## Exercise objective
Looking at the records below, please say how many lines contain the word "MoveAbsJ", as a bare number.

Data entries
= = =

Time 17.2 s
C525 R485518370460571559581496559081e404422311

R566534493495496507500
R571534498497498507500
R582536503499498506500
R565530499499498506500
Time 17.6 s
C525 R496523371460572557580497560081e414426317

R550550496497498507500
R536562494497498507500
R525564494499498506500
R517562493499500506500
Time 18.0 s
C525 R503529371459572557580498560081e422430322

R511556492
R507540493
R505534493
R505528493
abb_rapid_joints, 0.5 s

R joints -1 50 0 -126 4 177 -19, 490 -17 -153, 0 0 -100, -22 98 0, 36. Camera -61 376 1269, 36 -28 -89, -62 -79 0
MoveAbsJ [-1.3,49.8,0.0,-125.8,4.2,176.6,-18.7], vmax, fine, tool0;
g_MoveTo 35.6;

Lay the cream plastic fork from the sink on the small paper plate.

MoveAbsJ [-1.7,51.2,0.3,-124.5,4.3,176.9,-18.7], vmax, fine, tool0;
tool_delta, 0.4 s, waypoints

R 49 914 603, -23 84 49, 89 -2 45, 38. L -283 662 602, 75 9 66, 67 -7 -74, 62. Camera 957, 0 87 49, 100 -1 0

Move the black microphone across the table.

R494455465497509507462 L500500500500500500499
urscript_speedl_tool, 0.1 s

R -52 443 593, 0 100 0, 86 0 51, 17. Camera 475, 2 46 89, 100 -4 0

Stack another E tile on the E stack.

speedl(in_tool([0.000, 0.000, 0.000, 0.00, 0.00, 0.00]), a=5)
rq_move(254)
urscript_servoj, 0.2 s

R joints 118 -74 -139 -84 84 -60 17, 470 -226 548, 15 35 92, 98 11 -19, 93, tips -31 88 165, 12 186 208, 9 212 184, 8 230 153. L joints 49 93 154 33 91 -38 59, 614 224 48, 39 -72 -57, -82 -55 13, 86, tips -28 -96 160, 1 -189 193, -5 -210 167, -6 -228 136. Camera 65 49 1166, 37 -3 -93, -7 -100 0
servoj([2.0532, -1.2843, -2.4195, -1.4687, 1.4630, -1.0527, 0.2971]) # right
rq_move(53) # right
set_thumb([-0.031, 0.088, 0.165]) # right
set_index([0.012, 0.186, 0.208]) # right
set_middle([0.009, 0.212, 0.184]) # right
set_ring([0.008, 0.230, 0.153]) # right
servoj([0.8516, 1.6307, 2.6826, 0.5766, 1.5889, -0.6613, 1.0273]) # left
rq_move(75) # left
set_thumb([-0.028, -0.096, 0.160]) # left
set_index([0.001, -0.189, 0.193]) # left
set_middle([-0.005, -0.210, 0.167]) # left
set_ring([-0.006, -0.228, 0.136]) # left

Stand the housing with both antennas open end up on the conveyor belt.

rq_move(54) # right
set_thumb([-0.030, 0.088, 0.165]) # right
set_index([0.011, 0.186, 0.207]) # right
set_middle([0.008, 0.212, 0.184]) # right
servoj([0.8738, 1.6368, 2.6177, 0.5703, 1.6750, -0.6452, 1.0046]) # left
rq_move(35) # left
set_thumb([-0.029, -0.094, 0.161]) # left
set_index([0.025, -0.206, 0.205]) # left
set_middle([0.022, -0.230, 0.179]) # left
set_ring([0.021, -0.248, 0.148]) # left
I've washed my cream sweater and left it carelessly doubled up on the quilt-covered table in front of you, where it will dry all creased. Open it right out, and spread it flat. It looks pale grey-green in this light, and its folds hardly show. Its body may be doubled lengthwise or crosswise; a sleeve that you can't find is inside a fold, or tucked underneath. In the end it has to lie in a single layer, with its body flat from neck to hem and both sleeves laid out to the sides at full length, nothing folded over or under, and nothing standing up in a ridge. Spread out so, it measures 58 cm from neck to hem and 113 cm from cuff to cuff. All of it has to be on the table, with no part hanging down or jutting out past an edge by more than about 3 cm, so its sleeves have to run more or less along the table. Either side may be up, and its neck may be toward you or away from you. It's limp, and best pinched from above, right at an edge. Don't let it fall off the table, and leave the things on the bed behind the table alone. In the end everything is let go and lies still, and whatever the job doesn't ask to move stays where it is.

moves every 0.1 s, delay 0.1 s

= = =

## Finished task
2